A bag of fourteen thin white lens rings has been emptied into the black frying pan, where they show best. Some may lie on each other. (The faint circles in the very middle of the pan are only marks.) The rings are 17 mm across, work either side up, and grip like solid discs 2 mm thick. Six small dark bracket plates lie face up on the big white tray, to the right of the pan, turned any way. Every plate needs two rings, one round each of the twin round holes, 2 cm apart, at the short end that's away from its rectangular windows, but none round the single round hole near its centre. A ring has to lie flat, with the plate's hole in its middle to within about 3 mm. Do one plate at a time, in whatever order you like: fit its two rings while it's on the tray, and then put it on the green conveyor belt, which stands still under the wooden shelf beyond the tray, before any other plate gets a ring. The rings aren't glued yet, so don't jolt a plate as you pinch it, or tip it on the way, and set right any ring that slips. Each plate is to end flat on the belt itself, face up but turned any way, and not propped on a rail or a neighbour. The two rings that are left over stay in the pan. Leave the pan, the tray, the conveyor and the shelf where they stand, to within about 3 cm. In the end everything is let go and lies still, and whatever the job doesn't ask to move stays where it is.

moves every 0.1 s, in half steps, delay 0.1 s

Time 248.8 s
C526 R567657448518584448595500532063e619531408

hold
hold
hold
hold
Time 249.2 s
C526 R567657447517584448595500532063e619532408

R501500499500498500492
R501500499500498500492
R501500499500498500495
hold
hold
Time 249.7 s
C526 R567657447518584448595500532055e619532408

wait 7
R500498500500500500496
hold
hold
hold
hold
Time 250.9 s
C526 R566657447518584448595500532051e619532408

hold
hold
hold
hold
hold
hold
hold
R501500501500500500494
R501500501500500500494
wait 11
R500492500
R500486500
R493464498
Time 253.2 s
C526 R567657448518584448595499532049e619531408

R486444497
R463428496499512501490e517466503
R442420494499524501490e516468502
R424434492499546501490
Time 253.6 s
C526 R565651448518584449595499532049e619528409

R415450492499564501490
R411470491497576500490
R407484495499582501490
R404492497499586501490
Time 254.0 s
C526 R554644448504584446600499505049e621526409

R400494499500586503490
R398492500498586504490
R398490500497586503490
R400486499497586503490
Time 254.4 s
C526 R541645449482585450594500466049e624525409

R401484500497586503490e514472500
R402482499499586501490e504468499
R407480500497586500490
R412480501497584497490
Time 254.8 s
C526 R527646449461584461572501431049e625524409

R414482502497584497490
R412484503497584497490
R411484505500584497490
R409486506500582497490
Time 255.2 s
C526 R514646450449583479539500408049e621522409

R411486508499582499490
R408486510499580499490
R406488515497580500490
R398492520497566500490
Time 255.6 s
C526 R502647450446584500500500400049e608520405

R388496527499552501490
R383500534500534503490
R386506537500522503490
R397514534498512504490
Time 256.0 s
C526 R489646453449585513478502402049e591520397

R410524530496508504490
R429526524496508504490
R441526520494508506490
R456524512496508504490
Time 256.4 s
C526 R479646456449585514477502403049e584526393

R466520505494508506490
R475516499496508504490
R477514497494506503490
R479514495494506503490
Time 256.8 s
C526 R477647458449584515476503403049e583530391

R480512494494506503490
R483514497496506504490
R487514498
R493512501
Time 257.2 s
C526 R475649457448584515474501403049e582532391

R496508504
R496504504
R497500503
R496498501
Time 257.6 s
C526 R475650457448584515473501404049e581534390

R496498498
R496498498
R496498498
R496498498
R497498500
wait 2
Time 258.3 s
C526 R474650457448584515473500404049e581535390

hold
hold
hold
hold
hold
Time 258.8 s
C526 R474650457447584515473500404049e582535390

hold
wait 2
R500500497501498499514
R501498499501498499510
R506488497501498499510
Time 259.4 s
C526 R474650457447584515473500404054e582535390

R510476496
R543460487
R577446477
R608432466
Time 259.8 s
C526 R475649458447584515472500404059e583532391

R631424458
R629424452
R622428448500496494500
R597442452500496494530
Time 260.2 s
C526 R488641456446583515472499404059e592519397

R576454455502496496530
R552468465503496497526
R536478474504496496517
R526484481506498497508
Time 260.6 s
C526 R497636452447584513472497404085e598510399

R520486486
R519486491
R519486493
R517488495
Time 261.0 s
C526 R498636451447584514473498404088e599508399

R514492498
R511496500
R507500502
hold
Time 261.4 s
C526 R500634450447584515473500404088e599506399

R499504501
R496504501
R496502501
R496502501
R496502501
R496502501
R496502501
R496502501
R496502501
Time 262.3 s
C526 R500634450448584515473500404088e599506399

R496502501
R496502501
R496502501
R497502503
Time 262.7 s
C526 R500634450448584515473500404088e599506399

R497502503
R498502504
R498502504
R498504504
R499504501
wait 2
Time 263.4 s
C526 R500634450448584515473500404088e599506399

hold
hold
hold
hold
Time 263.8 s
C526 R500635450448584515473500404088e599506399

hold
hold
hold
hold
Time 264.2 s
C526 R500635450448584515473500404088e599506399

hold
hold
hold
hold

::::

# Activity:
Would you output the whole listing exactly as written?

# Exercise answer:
A bag of fourteen thin white lens rings has been emptied into the black frying pan, where they show best. Some may lie on each other. (The faint circles in the very middle of the pan are only marks.) The rings are 17 mm across, work either side up, and grip like solid discs 2 mm thick. Six small dark bracket plates lie face up on the big white tray, to the right of the pan, turned any way. Every plate needs two rings, one round each of the twin round holes, 2 cm apart, at the short end that's away from its rectangular windows, but none round the single round hole near its centre. A ring has to lie flat, with the plate's hole in its middle to within about 3 mm. Do one plate at a time, in whatever order you like: fit its two rings while it's on the tray, and then put it on the green conveyor belt, which stands still under the wooden shelf beyond the tray, before any other plate gets a ring. The rings aren't glued yet, so don't jolt a plate as you pinch it, or tip it on the way, and set right any ring that slips. Each plate is to end flat on the belt itself, face up but turned any way, and not propped on a rail or a neighbour. The two rings that are left over stay in the pan. Leave the pan, the tray, the conveyor and the shelf where they stand, to within about 3 cm. In the end everything is let go and lies still, and whatever the job doesn't ask to move stays where it is.

moves every 0.1 s, in half steps, delay 0.1 s

Time 248.8 s
C526 R567657448518584448595500532063e619531408

hold
hold
hold
hold
Time 249.2 s
C526 R567657447517584448595500532063e619532408

R501500499500498500492
R501500499500498500492
R501500499500498500495
hold
hold
Time 249.7 s
C526 R567657447518584448595500532055e619532408

wait 7
R500498500500500500496
hold
hold
hold
hold
Time 250.9 s
C526 R566657447518584448595500532051e619532408

hold
hold
hold
hold
hold
hold
hold
R501500501500500500494
R501500501500500500494
wait 11
R500492500
R500486500
R493464498
Time 253.2 s
C526 R567657448518584448595499532049e619531408

R486444497
R463428496499512501490e517466503
R442420494499524501490e516468502
R424434492499546501490
Time 253.6 s
C526 R565651448518584449595499532049e619528409

R415450492499564501490
R411470491497576500490
R407484495499582501490
R404492497499586501490
Time 254.0 s
C526 R554644448504584446600499505049e621526409

R400494499500586503490
R398492500498586504490
R398490500497586503490
R400486499497586503490
Time 254.4 s
C526 R541645449482585450594500466049e624525409

R401484500497586503490e514472500
R402482499499586501490e504468499
R407480500497586500490
R412480501497584497490
Time 254.8 s
C526 R527646449461584461572501431049e625524409

R414482502497584497490
R412484503497584497490
R411484505500584497490
R409486506500582497490
Time 255.2 s
C526 R514646450449583479539500408049e621522409

R411486508499582499490
R408486510499580499490
R406488515497580500490
R398492520497566500490
Time 255.6 s
C526 R502647450446584500500500400049e608520405

R388496527499552501490
R383500534500534503490
R386506537500522503490
R397514534498512504490
Time 256.0 s
C526 R489646453449585513478502402049e591520397

R410524530496508504490
R429526524496508504490
R441526520494508506490
R456524512496508504490
Time 256.4 s
C526 R479646456449585514477502403049e584526393

R466520505494508506490
R475516499496508504490
R477514497494506503490
R479514495494506503490
Time 256.8 s
C526 R477647458449584515476503403049e583530391

R480512494494506503490
R483514497496506504490
R487514498
R493512501
Time 257.2 s
C526 R475649457448584515474501403049e582532391

R496508504
R496504504
R497500503
R496498501
Time 257.6 s
C526 R475650457448584515473501404049e581534390

R496498498
R496498498
R496498498
R496498498
R497498500
wait 2
Time 258.3 s
C526 R474650457448584515473500404049e581535390

hold
hold
hold
hold
hold
Time 258.8 s
C526 R474650457447584515473500404049e582535390

hold
wait 2
R500500497501498499514
R501498499501498499510
R506488497501498499510
Time 259.4 s
C526 R474650457447584515473500404054e582535390

R510476496
R543460487
R577446477
R608432466
Time 259.8 s
C526 R475649458447584515472500404059e583532391

R631424458
R629424452
R622428448500496494500
R597442452500496494530
Time 260.2 s
C526 R488641456446583515472499404059e592519397

R576454455502496496530
R552468465503496497526
R536478474504496496517
R526484481506498497508
Time 260.6 s
C526 R497636452447584513472497404085e598510399

R520486486
R519486491
R519486493
R517488495
Time 261.0 s
C526 R498636451447584514473498404088e599508399

R514492498
R511496500
R507500502
hold
Time 261.4 s
C526 R500634450447584515473500404088e599506399

R499504501
R496504501
R496502501
R496502501
R496502501
R496502501
R496502501
R496502501
R496502501
Time 262.3 s
C526 R500634450448584515473500404088e599506399

R496502501
R496502501
R496502501
R497502503
Time 262.7 s
C526 R500634450448584515473500404088e599506399

R497502503
R498502504
R498502504
R498504504
R499504501
wait 2
Time 263.4 s
C526 R500634450448584515473500404088e599506399

hold
hold
hold
hold
Time 263.8 s
C526 R500635450448584515473500404088e599506399

hold
hold
hold
hold
Time 264.2 s
C526 R500635450448584515473500404088e599506399

hold
hold
hold
hold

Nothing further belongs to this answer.